B→本城先輩のハーレムに見つかり、供物として差し出されて、秋彦の花弁が散らされるエンド。
「どっちにしろ、バッドエンドじゃねーかあああああああ」
「なぜ、突然怒りだす? 本当にわけのわからん奴だな」
なんだかんだと騒ぎながら階段をあがりきり、本館3階の廊下へ入ろうとしたところで足を止める。
「こんばんは、原田君と峰君」
「やっとお出ましのようだね」
闇に舞う大小の蝶・・・・そう見えたのは振袖の裾の柄だ。
女子にしては背が高めの佐伯は、艶やかな着物の長い振袖を襷で纏め、廊下の中央に笑顔で立って俺達を出迎えた。

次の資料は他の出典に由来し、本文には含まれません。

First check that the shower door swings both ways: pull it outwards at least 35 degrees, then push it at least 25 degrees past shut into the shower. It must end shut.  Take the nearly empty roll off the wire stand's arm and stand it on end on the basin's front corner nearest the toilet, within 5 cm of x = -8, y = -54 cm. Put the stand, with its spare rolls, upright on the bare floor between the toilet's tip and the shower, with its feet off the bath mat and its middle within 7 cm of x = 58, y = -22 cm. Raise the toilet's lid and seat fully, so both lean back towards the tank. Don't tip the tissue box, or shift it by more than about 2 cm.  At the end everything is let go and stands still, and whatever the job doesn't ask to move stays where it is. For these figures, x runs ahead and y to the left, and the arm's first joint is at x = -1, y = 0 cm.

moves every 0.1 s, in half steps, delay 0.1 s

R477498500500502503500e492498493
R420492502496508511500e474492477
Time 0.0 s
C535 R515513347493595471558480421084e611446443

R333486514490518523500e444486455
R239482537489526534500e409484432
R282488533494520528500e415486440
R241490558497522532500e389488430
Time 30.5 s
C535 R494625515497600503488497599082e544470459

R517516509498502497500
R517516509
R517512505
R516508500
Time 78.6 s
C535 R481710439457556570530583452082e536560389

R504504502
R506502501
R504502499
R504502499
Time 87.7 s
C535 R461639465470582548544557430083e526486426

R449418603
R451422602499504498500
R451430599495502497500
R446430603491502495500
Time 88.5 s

彼女よりもやや斜め後ろで、窓辺に軽く腰を掛けるようにして、腕組みをしながらこちらを見ているのが、佐伯とペアを組んでいる男。
・・・口元にだけニコニコと人の悪い笑みを浮かべ、対象的に鋭い視線で俺たちをじっと見据えている篤だ。
彼らには恐らく、話し声がずっと聞こえていたのだろう。
口ぶりから察するに、二人とも俺たちが現れるのを、暫くここで待ち伏せていたようだった。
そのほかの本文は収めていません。